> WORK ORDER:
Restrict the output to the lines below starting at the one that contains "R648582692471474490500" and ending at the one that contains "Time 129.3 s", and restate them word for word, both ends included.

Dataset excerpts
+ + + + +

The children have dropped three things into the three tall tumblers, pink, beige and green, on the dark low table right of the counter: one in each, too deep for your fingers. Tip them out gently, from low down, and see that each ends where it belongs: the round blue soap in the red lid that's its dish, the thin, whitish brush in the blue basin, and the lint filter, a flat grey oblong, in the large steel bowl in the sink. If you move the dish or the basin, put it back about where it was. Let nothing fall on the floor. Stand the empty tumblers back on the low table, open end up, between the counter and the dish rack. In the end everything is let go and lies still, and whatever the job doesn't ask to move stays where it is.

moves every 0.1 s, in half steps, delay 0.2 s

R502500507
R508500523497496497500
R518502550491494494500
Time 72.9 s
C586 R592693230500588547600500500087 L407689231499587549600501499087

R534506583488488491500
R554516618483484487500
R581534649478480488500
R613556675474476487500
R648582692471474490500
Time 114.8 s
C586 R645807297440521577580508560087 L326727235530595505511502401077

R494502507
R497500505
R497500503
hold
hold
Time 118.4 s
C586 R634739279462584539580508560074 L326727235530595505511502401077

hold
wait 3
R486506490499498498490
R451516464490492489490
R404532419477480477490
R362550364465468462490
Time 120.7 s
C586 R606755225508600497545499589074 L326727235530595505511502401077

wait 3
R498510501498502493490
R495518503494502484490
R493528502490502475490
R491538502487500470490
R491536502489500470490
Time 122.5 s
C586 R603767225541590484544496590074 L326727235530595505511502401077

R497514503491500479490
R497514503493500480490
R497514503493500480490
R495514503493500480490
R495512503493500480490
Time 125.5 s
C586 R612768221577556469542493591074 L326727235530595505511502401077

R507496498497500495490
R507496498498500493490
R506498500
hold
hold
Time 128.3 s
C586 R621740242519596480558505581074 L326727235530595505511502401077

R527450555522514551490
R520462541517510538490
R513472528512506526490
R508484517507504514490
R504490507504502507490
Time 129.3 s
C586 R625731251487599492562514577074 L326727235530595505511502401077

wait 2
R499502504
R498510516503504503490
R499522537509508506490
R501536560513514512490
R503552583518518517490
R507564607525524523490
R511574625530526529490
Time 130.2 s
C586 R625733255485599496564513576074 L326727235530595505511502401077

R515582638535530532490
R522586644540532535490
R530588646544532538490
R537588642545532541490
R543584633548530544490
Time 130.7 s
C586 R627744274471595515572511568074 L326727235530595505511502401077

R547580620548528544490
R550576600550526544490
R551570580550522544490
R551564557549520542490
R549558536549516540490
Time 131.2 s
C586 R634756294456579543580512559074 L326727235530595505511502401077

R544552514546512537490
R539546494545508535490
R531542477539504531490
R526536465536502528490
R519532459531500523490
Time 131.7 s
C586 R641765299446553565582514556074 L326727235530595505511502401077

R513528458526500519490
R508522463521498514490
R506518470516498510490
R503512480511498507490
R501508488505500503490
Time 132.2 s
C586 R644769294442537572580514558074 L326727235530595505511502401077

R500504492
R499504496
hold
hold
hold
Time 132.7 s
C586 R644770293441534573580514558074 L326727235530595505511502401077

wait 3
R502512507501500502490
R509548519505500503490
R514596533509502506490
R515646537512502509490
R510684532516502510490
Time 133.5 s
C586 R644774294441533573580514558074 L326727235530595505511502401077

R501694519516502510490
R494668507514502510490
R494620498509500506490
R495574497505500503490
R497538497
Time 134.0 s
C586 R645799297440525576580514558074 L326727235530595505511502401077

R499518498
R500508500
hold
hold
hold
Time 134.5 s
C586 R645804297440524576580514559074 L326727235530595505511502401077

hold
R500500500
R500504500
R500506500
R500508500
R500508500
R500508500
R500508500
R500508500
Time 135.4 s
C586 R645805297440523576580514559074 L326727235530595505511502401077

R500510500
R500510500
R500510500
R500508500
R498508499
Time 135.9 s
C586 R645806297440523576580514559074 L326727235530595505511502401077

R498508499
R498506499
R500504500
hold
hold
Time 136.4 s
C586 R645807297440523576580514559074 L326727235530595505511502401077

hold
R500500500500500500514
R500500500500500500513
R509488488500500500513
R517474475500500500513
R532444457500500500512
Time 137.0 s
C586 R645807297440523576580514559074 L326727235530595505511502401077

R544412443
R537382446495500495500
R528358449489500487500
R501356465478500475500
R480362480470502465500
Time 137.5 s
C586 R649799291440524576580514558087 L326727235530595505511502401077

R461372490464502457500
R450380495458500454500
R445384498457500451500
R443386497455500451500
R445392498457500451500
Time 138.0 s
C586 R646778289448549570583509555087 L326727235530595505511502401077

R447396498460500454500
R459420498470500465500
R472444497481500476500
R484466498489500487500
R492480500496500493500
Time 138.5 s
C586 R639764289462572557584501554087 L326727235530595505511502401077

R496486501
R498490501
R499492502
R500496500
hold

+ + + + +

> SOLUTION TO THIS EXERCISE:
R648582692471474490500
Time 114.8 s
C586 R645807297440521577580508560087 L326727235530595505511502401077

R494502507
R497500505
R497500503
hold
hold
Time 118.4 s
C586 R634739279462584539580508560074 L326727235530595505511502401077

hold
wait 3
R486506490499498498490
R451516464490492489490
R404532419477480477490
R362550364465468462490
Time 120.7 s
C586 R606755225508600497545499589074 L326727235530595505511502401077

wait 3
R498510501498502493490
R495518503494502484490
R493528502490502475490
R491538502487500470490
R491536502489500470490
Time 122.5 s
C586 R603767225541590484544496590074 L326727235530595505511502401077

R497514503491500479490
R497514503493500480490
R497514503493500480490
R495514503493500480490
R495512503493500480490
Time 125.5 s
C586 R612768221577556469542493591074 L326727235530595505511502401077

R507496498497500495490
R507496498498500493490
R506498500
hold
hold
Time 128.3 s
C586 R621740242519596480558505581074 L326727235530595505511502401077

R527450555522514551490
R520462541517510538490
R513472528512506526490
R508484517507504514490
R504490507504502507490
Time 129.3 s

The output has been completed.